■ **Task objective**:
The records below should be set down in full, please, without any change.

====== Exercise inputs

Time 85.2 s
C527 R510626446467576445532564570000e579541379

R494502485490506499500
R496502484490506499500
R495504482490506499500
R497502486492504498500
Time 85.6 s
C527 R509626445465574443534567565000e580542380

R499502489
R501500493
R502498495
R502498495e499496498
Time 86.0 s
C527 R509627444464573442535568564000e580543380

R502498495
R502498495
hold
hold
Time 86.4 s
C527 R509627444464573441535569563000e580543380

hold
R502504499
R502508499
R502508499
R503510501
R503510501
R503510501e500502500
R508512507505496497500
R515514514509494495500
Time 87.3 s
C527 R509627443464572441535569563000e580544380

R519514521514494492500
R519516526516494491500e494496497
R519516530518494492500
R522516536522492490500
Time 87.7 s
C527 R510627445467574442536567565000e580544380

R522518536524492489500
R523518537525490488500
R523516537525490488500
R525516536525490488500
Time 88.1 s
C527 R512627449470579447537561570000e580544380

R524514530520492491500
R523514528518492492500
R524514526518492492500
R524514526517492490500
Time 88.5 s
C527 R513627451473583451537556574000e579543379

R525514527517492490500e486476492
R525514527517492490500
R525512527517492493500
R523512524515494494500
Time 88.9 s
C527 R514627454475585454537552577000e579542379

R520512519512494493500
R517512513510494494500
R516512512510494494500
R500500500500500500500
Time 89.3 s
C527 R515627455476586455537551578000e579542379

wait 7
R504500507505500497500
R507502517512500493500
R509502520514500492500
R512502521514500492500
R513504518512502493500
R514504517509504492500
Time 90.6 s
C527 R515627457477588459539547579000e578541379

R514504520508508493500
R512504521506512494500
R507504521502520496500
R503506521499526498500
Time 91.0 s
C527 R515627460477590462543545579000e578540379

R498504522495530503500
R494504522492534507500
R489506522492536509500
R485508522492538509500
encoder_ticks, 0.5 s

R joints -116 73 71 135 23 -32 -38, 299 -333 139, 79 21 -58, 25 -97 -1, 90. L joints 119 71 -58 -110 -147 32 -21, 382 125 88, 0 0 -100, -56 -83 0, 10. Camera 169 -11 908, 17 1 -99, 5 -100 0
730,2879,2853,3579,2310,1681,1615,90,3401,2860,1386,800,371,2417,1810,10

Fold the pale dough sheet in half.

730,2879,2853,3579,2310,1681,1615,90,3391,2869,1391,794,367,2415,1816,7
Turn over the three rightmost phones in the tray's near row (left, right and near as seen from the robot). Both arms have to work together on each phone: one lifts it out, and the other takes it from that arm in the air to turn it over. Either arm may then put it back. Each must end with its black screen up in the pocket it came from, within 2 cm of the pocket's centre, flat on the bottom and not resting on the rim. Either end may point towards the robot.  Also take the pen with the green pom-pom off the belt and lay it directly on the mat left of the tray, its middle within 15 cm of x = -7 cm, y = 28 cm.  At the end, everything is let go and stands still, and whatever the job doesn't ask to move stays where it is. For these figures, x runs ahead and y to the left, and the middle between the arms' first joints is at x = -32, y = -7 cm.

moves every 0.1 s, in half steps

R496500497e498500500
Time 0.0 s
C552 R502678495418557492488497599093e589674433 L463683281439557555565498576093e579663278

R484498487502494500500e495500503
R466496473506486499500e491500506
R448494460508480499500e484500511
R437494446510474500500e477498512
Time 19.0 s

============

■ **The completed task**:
Time 85.2 s
C527 R510626446467576445532564570000e579541379

R494502485490506499500
R496502484490506499500
R495504482490506499500
R497502486492504498500
Time 85.6 s
C527 R509626445465574443534567565000e580542380

R499502489
R501500493
R502498495
R502498495e499496498
Time 86.0 s
C527 R509627444464573442535568564000e580543380

R502498495
R502498495
hold
hold
Time 86.4 s
C527 R509627444464573441535569563000e580543380

hold
R502504499
R502508499
R502508499
R503510501
R503510501
R503510501e500502500
R508512507505496497500
R515514514509494495500
Time 87.3 s
C527 R509627443464572441535569563000e580544380

R519514521514494492500
R519516526516494491500e494496497
R519516530518494492500
R522516536522492490500
Time 87.7 s
C527 R510627445467574442536567565000e580544380

R522518536524492489500
R523518537525490488500
R523516537525490488500
R525516536525490488500
Time 88.1 s
C527 R512627449470579447537561570000e580544380

R524514530520492491500
R523514528518492492500
R524514526518492492500
R524514526517492490500
Time 88.5 s
C527 R513627451473583451537556574000e579543379

R525514527517492490500e486476492
R525514527517492490500
R525512527517492493500
R523512524515494494500
Time 88.9 s
C527 R514627454475585454537552577000e579542379

R520512519512494493500
R517512513510494494500
R516512512510494494500
R500500500500500500500
Time 89.3 s
C527 R515627455476586455537551578000e579542379

wait 7
R504500507505500497500
R507502517512500493500
R509502520514500492500
R512502521514500492500
R513504518512502493500
R514504517509504492500
Time 90.6 s
C527 R515627457477588459539547579000e578541379

R514504520508508493500
R512504521506512494500
R507504521502520496500
R503506521499526498500
Time 91.0 s
C527 R515627460477590462543545579000e578540379

R498504522495530503500
R494504522492534507500
R489506522492536509500
R485508522492538509500
encoder_ticks, 0.5 s

R joints -116 73 71 135 23 -32 -38, 299 -333 139, 79 21 -58, 25 -97 -1, 90. L joints 119 71 -58 -110 -147 32 -21, 382 125 88, 0 0 -100, -56 -83 0, 10. Camera 169 -11 908, 17 1 -99, 5 -100 0
730,2879,2853,3579,2310,1681,1615,90,3401,2860,1386,800,371,2417,1810,10

Fold the pale dough sheet in half.

730,2879,2853,3579,2310,1681,1615,90,3391,2869,1391,794,367,2415,1816,7
Turn over the three rightmost phones in the tray's near row (left, right and near as seen from the robot). Both arms have to work together on each phone: one lifts it out, and the other takes it from that arm in the air to turn it over. Either arm may then put it back. Each must end with its black screen up in the pocket it came from, within 2 cm of the pocket's centre, flat on the bottom and not resting on the rim. Either end may point towards the robot.  Also take the pen with the green pom-pom off the belt and lay it directly on the mat left of the tray, its middle within 15 cm of x = -7 cm, y = 28 cm.  At the end, everything is let go and stands still, and whatever the job doesn't ask to move stays where it is. For these figures, x runs ahead and y to the left, and the middle between the arms' first joints is at x = -32, y = -7 cm.

moves every 0.1 s, in half steps

R496500497e498500500
Time 0.0 s
C552 R502678495418557492488497599093e589674433 L463683281439557555565498576093e579663278

R484498487502494500500e495500503
R466496473506486499500e491500506
R448494460508480499500e484500511
R437494446510474500500e477498512
Time 19.0 s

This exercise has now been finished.